Prince William struck by heavy eyelids at Westminster Abbey ceremony

It appears juggling a newborn baby and royal duties has been a bit too much for Prince William .

The Duke of Cambridge joined Prince Harry and his bride-to-be Meghan Markle at an Anzac Day service in Westminster.

The Prince, now a dad of three, was battling heavy eyelids as his tiredness overcame him – despite being in good spirits shortly before the service began.

William today returned to royal duties for the first time since the Duchess of Cambridge gave birth to their third child on Monday morning.

He now has three young children at home – his two-day-old son, Princess Charlotte, who will turn three next month, and Prince George, four.

The Anzac Day service is the culmination of a day of events honouring Australia and New Zealand’s fallen, and those who have served in subsequent conflicts, which began with a dawn service and wreath laying.

William did drop some hints about a name for the new boy.

He said “Jerry’s a strong name” after greeting the New Zealand High Commissioner to the UK, Sir Jerry Mateparae at the service.

The Dean of Westminster joked about the eagerly anticipated name, saying: "Jerry would like it to be Jerry."

William replied: "Jerry’s a strong name."

Asked how the duchess and the baby were, the duke replied: "They’re very well thanks."

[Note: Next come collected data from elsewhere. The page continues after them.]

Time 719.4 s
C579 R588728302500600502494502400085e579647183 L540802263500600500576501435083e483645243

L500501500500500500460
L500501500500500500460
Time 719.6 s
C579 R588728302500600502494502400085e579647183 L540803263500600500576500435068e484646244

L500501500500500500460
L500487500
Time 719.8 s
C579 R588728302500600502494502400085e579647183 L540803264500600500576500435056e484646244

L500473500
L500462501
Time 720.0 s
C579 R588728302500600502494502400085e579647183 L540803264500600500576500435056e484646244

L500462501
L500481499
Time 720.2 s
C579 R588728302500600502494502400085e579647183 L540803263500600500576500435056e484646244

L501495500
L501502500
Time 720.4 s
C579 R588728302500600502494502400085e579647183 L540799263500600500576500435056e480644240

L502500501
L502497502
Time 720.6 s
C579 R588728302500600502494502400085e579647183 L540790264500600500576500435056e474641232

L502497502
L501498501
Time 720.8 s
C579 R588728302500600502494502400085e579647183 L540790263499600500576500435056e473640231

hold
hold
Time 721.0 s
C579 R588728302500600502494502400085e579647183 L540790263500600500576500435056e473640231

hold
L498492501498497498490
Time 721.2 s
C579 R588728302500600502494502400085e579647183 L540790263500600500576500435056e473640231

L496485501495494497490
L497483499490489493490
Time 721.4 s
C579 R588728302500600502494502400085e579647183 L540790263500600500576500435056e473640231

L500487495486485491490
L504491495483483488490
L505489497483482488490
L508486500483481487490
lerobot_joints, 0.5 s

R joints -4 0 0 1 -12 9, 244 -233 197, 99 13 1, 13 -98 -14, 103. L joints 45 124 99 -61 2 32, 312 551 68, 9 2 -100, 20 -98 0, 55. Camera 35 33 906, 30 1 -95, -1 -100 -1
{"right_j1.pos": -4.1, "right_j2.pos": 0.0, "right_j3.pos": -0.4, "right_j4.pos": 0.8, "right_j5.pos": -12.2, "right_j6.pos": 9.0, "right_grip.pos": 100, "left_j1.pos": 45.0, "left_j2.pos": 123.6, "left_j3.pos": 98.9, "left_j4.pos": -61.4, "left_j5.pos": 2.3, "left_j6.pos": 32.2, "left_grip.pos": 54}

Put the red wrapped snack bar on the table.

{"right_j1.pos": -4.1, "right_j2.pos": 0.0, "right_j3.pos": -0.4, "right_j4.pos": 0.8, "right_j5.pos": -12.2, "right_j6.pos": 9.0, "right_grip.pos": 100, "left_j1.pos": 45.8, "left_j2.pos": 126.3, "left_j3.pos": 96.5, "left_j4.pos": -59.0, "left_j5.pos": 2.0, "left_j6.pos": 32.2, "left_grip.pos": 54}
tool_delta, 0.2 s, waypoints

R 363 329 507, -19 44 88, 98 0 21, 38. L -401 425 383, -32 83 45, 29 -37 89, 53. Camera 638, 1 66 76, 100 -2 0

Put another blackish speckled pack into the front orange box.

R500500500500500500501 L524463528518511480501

He said they are "in good form, luckily", and added: "Sleeping’s going reasonably well so far, so he’s behaving himself which is good news."

Earlier this morning, Prince Harry and wife-to-be Meghan Markle attended a dawn service at the New Zealand war memorial near Hyde Park in central London.

At Westminster Abbey during the traditional service, the Last Post will be played, an address made and Turkey’s Ambassador to the UK will read the famous words of Kemal Ataturk – Turkey’s founding father – from Anzac Cove.

Punters are still trying to guess what the duke and duchess have chosen to call the baby prince.

Bookmakers reported a late flurry of bets on Albert – the name of Queen Victoria’s beloved consort, and the actual first name of the Queen’s father George VI.